The mean values are stored in the "Analyse" directories of each model component in the subdirectory SE_100Y (e.g. ATM/Analyse/SE_100Y).

5. FAQ : Unix tricks

5.1. How to delete a group of files using the find command?
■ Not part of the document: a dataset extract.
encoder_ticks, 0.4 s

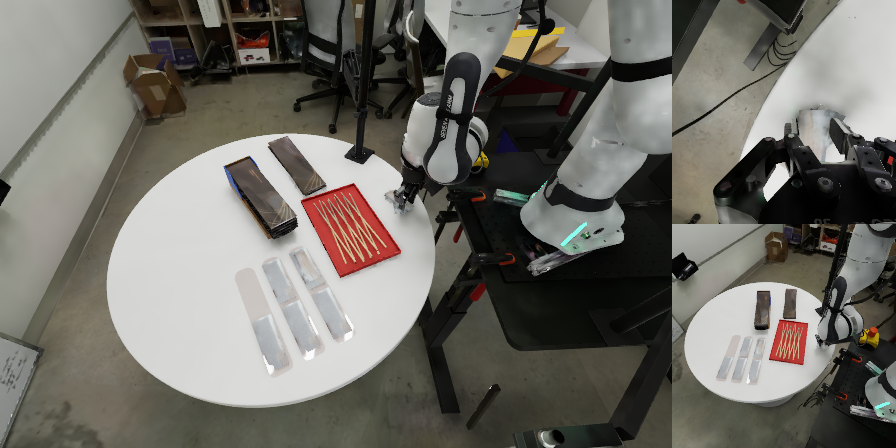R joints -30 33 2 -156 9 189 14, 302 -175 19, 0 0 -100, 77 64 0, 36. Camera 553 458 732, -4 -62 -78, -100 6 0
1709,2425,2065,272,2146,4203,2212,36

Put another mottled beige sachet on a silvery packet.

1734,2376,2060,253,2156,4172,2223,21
We recommend to also read the find manual.

Examples :

  • command recursively deleting all files in a directory containing DEMO in their name:
    find . -name '*DEMO*' -exec rm -f {} \;
    
  • command recursively deleting all files in a directory containing DEMO, TEST or ENCORE in their name:
    find . \( -name "*DEMO*" -o -name "*TEST*"  -o -name "*ENCORE*" \) -print -exec rm -f {} \;
    
  • command recursively computing the number of files in the current directory:
    find . -type f | wc -l
    

5.2. Allowing read-access to everybody

The chmod -R ugo+rX * command gives access to everybody to all files and subdirectories in the current directory.

6. FAQ : Miscellaneous

6.1. How do I use TimeSeries_Checker.job to create files on $STORE when the output files are on DMNFS?

  • You need libIGCM v1_12 to use DMNFS as input
  • Change !TimeSeries_Checker.job to use STORE
  • Change create_ts.job to use STORE

6.1.1. Example for the rcp45 simulation


cd modipsl
mv libIGCM libIGCM.old
svn checkout http://forge.ipsl.jussieu.fr/libigcm/svn/tags/libIGCM_v1_12 libIGCM
modipsl/ins_job

TimeSeries_Checker.job révision 658

line 169
#R_SAVE=${R_OUT}/${config_UserChoices_TagName}/${config_UserChoices_SpaceName}/${config_UserChoices_ExperimentName}/${config_Ensemble_EnsembleName}/${config_Ensemble_EnsembleDate}/${FreeName}

R_SAVE=${CCCSTOREDIR}/IGCM_OUT/${config_UserChoices_TagName}/${config_UserChoices_SpaceName}/${config_UserChoices_ExperimentName}/${FreeName}

create_ts.job révision 316

line 300
#DIRECTORY=${R_SAVE}/${comp}/Analyse/${TS_Dir}
DIRECTORY=${CCCSTOREDIR}/IGCM_OUT/IPSLCM5A/PROD/rcp45/v3.rcp45.strat/${comp}/Analyse/${TS_Dir}

line 768
#eval IGCM_sys_Put_Out ${file_out} \${R_OUT_${comp}}/Analyse/${TS_Dir}/${file_out}
IGCM_sys_Put_Out ${file_out} ${CCCSTOREDIR}/IGCM_OUT/IPSLCM5A/PROD/rcp45/v3.rcp45.strat/${comp}/Analyse/${TS_Dir}/${file_out}

line 780
#eval IGCM_sys_Put_Out ${file_out_YE} \${R_OUT_${comp}}/Analyse/TS_MO_YE/${file_out_YE}
IGCM_sys_Put_Out ${file_out_YE} ${CCCSTOREDIR}/IGCM_OUT/IPSLCM5A/PROD/rcp45/v3.rcp45.strat/${comp}/Analyse/TS_MO_YE/${file_out_YE}

6.2. How do I restart one simulation month which ran on $DMFDIR when the outputs are stored on $STORE?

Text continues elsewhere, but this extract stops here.